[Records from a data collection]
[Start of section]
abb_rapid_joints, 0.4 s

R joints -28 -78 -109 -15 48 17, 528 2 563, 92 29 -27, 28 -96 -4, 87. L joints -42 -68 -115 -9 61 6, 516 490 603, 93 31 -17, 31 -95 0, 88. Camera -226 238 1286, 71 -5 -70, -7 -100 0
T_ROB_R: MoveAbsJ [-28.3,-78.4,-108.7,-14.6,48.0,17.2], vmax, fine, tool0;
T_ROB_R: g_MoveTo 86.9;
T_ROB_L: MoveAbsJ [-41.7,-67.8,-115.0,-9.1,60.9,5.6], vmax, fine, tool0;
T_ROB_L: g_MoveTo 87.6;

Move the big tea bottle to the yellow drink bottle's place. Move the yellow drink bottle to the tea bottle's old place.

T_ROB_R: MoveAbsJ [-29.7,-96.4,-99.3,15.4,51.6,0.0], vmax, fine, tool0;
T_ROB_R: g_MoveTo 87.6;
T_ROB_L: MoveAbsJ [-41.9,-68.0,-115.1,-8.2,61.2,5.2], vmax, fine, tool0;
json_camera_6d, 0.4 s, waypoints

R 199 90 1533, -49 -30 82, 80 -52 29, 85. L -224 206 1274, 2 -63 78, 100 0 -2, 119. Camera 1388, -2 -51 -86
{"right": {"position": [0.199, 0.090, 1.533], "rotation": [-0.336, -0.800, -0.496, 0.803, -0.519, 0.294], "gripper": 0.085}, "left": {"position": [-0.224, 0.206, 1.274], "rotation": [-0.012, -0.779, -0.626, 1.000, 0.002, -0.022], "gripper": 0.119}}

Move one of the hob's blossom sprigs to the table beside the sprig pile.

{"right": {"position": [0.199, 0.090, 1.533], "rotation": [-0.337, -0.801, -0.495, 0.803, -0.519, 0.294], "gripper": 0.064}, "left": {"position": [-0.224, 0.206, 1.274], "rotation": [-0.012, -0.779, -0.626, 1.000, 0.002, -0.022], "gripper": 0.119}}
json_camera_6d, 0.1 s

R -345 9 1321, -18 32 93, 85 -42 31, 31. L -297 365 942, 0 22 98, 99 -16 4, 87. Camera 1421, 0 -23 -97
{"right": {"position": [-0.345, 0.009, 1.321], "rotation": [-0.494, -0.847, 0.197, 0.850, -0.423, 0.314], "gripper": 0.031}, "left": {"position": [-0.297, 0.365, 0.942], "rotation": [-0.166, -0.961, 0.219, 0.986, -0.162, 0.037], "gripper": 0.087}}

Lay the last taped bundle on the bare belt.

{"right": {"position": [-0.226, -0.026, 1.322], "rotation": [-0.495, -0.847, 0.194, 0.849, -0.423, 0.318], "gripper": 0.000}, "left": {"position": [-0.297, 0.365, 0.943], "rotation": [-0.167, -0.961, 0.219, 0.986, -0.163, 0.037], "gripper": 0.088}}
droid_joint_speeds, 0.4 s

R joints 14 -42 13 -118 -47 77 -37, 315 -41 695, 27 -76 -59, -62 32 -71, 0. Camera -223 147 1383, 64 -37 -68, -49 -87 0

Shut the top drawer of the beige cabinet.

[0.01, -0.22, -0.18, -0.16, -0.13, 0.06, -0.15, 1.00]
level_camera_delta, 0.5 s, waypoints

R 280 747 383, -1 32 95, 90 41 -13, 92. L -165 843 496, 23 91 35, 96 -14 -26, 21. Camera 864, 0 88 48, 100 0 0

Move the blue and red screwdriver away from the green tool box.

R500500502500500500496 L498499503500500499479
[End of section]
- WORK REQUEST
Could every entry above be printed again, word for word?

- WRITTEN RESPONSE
abb_rapid_joints, 0.4 s

R joints -28 -78 -109 -15 48 17, 528 2 563, 92 29 -27, 28 -96 -4, 87. L joints -42 -68 -115 -9 61 6, 516 490 603, 93 31 -17, 31 -95 0, 88. Camera -226 238 1286, 71 -5 -70, -7 -100 0
T_ROB_R: MoveAbsJ [-28.3,-78.4,-108.7,-14.6,48.0,17.2], vmax, fine, tool0;
T_ROB_R: g_MoveTo 86.9;
T_ROB_L: MoveAbsJ [-41.7,-67.8,-115.0,-9.1,60.9,5.6], vmax, fine, tool0;
T_ROB_L: g_MoveTo 87.6;

Move the big tea bottle to the yellow drink bottle's place. Move the yellow drink bottle to the tea bottle's old place.

T_ROB_R: MoveAbsJ [-29.7,-96.4,-99.3,15.4,51.6,0.0], vmax, fine, tool0;
T_ROB_R: g_MoveTo 87.6;
T_ROB_L: MoveAbsJ [-41.9,-68.0,-115.1,-8.2,61.2,5.2], vmax, fine, tool0;
json_camera_6d, 0.4 s, waypoints

R 199 90 1533, -49 -30 82, 80 -52 29, 85. L -224 206 1274, 2 -63 78, 100 0 -2, 119. Camera 1388, -2 -51 -86
{"right": {"position": [0.199, 0.090, 1.533], "rotation": [-0.336, -0.800, -0.496, 0.803, -0.519, 0.294], "gripper": 0.085}, "left": {"position": [-0.224, 0.206, 1.274], "rotation": [-0.012, -0.779, -0.626, 1.000, 0.002, -0.022], "gripper": 0.119}}

Move one of the hob's blossom sprigs to the table beside the sprig pile.

{"right": {"position": [0.199, 0.090, 1.533], "rotation": [-0.337, -0.801, -0.495, 0.803, -0.519, 0.294], "gripper": 0.064}, "left": {"position": [-0.224, 0.206, 1.274], "rotation": [-0.012, -0.779, -0.626, 1.000, 0.002, -0.022], "gripper": 0.119}}
json_camera_6d, 0.1 s

R -345 9 1321, -18 32 93, 85 -42 31, 31. L -297 365 942, 0 22 98, 99 -16 4, 87. Camera 1421, 0 -23 -97
{"right": {"position": [-0.345, 0.009, 1.321], "rotation": [-0.494, -0.847, 0.197, 0.850, -0.423, 0.314], "gripper": 0.031}, "left": {"position": [-0.297, 0.365, 0.942], "rotation": [-0.166, -0.961, 0.219, 0.986, -0.162, 0.037], "gripper": 0.087}}

Lay the last taped bundle on the bare belt.

{"right": {"position": [-0.226, -0.026, 1.322], "rotation": [-0.495, -0.847, 0.194, 0.849, -0.423, 0.318], "gripper": 0.000}, "left": {"position": [-0.297, 0.365, 0.943], "rotation": [-0.167, -0.961, 0.219, 0.986, -0.163, 0.037], "gripper": 0.088}}
droid_joint_speeds, 0.4 s

R joints 14 -42 13 -118 -47 77 -37, 315 -41 695, 27 -76 -59, -62 32 -71, 0. Camera -223 147 1383, 64 -37 -68, -49 -87 0

Shut the top drawer of the beige cabinet.

[0.01, -0.22, -0.18, -0.16, -0.13, 0.06, -0.15, 1.00]
level_camera_delta, 0.5 s, waypoints

R 280 747 383, -1 32 95, 90 41 -13, 92. L -165 843 496, 23 91 35, 96 -14 -26, 21. Camera 864, 0 88 48, 100 0 0

Move the blue and red screwdriver away from the green tool box.

R500500502500500500496 L498499503500500499479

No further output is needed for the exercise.